In certain markets, utilities and grid operators have set up programs to encourage on-site generation by data center operators. These agreements, known as demand response programs, provide data center operators with discounted power pricing and other benefits in exchange for agreeing to go off-grid when regional power demand threatens to overwhelm a utility’s transmission or generation capabilities.
“Whenever the grid is strained, they’re going to let you know well in advance to get off the grid and you do self-generation at that point,” said Jim McDonald, co-founder and director of environmental impact at Miratech Corp. “It’s really an effective way to marry what the utility’s needs are with what’s needed on-site.”
Demand response programs or other incentives for on-site generation go a long way toward making self-generation economical for data center operators. Experts say programs like Texas’ Emergency Response Service are seeing greater opt-in from the data center industry.
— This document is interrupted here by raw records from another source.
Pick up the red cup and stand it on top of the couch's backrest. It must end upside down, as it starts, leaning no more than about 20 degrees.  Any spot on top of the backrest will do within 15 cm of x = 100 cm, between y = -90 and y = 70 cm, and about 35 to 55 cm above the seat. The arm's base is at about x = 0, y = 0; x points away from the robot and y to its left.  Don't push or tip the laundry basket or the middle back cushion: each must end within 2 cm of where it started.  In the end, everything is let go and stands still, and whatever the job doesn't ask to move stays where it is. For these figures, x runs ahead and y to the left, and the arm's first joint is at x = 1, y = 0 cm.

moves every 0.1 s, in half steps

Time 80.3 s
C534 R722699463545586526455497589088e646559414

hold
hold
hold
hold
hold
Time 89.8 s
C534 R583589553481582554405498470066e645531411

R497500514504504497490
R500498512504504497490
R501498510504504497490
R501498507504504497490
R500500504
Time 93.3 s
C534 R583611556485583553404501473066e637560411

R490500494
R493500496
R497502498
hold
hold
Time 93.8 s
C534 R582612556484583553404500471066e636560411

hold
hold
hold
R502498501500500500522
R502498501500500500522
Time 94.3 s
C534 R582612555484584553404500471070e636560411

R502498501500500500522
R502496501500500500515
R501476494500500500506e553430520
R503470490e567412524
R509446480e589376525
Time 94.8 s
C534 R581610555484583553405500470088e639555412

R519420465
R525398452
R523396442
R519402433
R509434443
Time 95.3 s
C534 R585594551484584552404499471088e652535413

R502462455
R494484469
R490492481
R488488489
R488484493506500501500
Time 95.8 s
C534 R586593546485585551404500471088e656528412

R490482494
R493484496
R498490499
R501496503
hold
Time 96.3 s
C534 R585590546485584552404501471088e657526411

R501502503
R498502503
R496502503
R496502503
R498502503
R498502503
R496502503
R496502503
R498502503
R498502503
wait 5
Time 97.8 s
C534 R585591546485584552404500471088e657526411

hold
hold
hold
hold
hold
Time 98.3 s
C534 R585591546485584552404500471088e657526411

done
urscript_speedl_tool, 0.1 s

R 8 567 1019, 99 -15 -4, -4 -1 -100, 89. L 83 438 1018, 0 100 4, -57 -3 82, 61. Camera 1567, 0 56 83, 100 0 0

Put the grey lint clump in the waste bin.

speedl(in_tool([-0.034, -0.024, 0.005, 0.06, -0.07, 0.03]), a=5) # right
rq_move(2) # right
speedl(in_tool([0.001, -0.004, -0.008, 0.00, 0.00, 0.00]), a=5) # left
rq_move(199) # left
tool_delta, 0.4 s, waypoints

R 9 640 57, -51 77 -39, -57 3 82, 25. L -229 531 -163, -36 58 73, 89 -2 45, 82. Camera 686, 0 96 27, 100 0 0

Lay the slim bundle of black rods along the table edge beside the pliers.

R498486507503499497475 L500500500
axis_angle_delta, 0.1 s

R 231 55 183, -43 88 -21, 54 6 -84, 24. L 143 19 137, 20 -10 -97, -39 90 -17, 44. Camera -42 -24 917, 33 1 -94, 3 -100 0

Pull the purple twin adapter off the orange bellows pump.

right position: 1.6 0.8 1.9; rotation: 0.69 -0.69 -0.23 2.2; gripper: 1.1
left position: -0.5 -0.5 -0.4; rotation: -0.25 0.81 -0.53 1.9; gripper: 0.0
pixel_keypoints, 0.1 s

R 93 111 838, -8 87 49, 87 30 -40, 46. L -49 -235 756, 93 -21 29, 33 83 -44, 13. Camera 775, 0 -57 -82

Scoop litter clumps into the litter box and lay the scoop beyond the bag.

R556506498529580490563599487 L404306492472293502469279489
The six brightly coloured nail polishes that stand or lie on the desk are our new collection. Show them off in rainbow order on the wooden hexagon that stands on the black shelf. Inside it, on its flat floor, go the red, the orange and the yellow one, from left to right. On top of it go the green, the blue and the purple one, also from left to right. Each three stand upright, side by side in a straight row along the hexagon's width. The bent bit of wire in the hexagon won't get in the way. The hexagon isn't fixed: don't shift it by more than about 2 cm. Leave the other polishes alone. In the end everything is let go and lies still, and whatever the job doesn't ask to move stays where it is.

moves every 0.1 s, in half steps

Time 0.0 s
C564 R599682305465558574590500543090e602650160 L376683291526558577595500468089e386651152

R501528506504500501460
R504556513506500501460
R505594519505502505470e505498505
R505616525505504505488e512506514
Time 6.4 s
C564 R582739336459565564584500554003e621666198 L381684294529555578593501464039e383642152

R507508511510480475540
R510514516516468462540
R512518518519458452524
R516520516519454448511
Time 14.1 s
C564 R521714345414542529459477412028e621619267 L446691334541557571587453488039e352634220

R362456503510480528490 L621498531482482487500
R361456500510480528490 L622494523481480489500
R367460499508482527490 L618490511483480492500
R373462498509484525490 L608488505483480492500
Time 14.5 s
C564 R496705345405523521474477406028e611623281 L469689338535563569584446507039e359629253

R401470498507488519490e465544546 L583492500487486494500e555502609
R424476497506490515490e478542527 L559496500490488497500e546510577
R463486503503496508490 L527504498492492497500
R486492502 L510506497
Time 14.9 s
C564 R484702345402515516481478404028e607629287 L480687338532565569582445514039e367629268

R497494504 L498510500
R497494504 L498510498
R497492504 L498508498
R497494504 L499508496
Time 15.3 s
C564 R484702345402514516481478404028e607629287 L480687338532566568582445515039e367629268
In Ireland, energy regulators have begun requiring new hyperscale data centers to generate their own power for thousands of hours a year, even allowing the use of diesel generators if they want to be able to build data centers at all.
Industry insiders say developers are increasingly working with utilities in other data center markets to implement similar programs, which they expect to emerge in first-tier markets like Northern Virginia in the months ahead.
“We’re probably looking at that sooner than we think here in Northern Virginia with on-site generation,” McDonald said.
On-site generation may be a big piece of the puzzle when it comes to alleviating the data center industry’s power pinch, but in the near term certain operators face significant barriers to adoption. Implementing on-site generation and participating in demand response programs can be more difficult for multitenant colocation providers than at facilities owned or operated by a single user, experts say.
According to Stream Data Centers’ Lawrence, participation in demand response programs often violates lease terms and service agreements with customers mandating certain layers of redundancy for the data center’s power supply. These tenants tend to be extremely risk-averse, meaning that convincing them to restructure contracts to allow the data center to intentionally go off-grid is far from a sure thing.
“If you’re a [colocation provider], you have to be very upfront about that, and those customers or tenants have to be well aware you’re running on generator and why you’re on generator,” Lawrence said. “It’s very tricky.”